First , Let's create a trajectory diagram . The trajectory shows MCMC Sampling values of parameters during iteration . If the model has converged , Then the trajectory should look like a random scatter around the average . If the chain winds in parameter space , Or the chain converges to different values , That proves a problem . Let's demonstrate . 

  • 1.
  • 2.


These trajectories show that , Both models have converged . For all parameters , All four chains are mixed , There is no obvious trend .

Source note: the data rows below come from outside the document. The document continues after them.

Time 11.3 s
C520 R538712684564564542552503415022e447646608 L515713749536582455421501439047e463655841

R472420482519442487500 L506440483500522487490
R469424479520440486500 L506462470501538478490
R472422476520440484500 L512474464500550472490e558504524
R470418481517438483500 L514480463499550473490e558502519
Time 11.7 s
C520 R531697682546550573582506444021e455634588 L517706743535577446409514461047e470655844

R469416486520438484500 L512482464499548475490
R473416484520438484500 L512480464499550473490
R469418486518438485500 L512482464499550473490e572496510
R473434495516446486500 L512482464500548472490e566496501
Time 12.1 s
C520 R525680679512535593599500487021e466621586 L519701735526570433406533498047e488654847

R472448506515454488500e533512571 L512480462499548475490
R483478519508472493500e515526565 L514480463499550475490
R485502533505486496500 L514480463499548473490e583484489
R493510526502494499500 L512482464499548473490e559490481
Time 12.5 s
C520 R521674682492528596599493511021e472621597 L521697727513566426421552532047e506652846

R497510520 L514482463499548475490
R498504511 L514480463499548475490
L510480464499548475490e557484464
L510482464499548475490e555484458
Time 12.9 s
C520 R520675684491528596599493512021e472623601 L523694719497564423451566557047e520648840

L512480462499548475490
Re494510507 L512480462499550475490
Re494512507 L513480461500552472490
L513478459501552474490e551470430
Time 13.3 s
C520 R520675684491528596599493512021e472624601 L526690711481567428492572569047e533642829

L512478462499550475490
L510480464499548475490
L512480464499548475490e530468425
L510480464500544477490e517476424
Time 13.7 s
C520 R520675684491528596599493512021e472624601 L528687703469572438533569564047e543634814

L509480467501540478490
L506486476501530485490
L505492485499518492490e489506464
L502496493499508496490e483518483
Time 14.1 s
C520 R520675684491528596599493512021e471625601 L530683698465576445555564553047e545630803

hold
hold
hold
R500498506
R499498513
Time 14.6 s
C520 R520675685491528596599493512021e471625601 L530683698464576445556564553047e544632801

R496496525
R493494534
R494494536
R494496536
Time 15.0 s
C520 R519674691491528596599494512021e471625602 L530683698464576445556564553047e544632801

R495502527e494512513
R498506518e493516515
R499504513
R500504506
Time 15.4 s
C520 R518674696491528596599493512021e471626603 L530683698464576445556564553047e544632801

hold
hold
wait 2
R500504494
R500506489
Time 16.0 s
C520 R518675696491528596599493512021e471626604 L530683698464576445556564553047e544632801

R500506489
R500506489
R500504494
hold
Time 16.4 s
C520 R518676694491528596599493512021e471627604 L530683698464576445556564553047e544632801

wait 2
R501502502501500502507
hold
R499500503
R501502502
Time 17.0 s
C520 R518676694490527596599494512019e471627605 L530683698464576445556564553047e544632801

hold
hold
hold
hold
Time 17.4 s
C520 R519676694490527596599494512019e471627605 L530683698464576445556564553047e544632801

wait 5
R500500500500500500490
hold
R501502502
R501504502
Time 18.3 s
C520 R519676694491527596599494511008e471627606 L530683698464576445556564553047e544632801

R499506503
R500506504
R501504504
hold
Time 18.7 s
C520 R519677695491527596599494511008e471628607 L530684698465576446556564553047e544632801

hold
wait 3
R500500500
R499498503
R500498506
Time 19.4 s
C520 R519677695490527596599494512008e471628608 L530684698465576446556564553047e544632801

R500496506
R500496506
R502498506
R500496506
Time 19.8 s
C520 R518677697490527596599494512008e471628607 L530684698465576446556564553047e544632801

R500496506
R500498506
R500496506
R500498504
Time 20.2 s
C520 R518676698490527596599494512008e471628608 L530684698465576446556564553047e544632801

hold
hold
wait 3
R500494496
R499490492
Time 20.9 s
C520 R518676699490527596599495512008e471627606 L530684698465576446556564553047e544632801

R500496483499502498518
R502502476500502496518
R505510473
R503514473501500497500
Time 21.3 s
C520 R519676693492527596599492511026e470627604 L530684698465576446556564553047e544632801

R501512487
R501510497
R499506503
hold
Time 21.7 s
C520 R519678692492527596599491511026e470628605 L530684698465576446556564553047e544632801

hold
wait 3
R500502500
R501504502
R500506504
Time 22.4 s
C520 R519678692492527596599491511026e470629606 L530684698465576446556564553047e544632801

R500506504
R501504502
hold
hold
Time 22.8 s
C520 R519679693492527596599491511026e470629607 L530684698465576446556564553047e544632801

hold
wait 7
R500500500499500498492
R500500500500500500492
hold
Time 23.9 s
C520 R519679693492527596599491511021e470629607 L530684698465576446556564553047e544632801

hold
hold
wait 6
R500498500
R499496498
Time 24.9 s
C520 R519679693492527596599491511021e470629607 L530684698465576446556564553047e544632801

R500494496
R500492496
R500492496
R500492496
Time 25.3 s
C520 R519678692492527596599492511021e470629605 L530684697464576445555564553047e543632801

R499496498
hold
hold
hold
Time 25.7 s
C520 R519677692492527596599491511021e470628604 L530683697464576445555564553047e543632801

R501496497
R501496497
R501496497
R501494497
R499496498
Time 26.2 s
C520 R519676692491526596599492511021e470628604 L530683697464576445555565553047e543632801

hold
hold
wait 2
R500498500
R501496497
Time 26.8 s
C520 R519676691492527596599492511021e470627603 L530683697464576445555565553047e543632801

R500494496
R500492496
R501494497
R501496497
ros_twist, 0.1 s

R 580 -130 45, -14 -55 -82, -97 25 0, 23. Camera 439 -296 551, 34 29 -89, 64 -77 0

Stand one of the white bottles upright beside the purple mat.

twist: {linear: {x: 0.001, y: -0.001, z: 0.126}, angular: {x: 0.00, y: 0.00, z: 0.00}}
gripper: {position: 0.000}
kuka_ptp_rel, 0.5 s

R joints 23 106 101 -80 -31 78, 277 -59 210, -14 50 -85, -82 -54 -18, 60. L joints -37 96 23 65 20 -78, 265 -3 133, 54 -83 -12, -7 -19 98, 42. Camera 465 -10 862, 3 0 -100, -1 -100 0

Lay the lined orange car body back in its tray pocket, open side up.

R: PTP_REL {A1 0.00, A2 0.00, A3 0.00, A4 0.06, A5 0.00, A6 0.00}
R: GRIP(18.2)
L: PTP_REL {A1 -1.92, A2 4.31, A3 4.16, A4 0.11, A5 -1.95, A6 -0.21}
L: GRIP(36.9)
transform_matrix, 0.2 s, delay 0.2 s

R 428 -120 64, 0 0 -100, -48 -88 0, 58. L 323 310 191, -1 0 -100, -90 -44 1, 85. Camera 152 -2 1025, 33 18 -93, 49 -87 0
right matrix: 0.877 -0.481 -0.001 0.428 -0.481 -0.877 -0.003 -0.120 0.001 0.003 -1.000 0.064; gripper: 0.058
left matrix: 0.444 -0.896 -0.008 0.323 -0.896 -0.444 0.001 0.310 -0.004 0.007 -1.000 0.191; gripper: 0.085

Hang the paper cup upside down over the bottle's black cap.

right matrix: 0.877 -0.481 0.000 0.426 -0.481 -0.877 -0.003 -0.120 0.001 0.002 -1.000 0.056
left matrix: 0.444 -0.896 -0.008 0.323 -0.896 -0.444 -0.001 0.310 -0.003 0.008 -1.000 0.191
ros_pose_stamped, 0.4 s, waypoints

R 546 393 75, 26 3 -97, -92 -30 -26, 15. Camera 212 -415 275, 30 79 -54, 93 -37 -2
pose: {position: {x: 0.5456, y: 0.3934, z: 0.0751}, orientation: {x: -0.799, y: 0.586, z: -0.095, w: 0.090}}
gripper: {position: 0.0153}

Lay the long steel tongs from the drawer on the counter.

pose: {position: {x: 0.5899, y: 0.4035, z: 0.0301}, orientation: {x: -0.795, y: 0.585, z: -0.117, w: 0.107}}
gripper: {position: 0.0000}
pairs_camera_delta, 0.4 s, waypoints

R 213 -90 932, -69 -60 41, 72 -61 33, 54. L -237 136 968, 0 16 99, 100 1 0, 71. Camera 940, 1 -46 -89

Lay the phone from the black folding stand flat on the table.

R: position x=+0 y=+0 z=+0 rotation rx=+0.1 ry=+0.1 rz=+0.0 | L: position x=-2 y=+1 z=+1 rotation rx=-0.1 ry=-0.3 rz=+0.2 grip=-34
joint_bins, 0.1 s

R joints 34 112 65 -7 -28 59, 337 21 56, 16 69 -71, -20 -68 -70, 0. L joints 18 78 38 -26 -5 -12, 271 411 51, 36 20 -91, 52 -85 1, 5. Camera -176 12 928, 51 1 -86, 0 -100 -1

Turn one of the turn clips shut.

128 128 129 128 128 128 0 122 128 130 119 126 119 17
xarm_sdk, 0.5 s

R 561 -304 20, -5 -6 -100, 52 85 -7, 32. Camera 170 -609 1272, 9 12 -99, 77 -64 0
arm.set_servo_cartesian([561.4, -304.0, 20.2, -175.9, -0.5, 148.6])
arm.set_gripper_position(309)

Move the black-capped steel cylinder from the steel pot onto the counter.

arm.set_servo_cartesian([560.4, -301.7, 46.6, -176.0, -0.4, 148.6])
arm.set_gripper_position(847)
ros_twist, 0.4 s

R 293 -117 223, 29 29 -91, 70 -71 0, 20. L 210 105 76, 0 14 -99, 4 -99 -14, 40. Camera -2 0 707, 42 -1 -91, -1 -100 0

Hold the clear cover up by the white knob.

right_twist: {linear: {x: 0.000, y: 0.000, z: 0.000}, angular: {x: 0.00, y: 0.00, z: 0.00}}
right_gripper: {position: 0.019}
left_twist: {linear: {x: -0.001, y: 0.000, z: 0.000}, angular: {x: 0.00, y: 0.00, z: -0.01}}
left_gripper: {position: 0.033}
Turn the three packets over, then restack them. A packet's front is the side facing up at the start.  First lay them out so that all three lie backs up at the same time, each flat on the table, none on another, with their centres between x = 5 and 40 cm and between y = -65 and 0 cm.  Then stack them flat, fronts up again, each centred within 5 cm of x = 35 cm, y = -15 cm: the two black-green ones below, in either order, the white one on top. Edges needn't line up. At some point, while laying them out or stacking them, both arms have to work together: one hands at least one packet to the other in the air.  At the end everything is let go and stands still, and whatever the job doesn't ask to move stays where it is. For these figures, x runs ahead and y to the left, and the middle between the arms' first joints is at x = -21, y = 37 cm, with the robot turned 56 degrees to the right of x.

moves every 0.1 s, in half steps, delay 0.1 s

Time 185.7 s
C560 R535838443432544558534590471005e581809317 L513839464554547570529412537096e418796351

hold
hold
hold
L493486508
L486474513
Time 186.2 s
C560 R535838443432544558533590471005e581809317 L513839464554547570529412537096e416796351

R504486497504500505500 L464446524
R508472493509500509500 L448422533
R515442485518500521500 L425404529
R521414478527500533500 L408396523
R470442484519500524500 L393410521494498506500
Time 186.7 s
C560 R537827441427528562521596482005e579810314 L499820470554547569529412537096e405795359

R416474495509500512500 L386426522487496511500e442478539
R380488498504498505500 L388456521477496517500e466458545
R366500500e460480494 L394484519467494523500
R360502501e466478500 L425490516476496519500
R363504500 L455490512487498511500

Next , We will check Rhat value .Rhat It is a convergence diagnosis method , It compares the parameter estimates of each chain . If the chain has converged and mixed well , that Rhat The value should be close to 1. If the chain does not converge to the same value , that Rhat Value will be greater than 1.Rhat The value is 1.05 Or higher , It shows that there is a convergence problem .rhat() The function needs a Rhat The vector of values as input , So we first extract Rhat value .

 rhat() +
  • 1.
  • 2.


be-all Rhat Values are lower than 1.05, It shows that there is no convergence problem .

Stan It is a powerful tool for building Bayesian models , These bags make R Users can easily use Stan.



The most popular insights


版权声明:本文为[Extension end assistant]所创,转载请带上原文链接,感谢。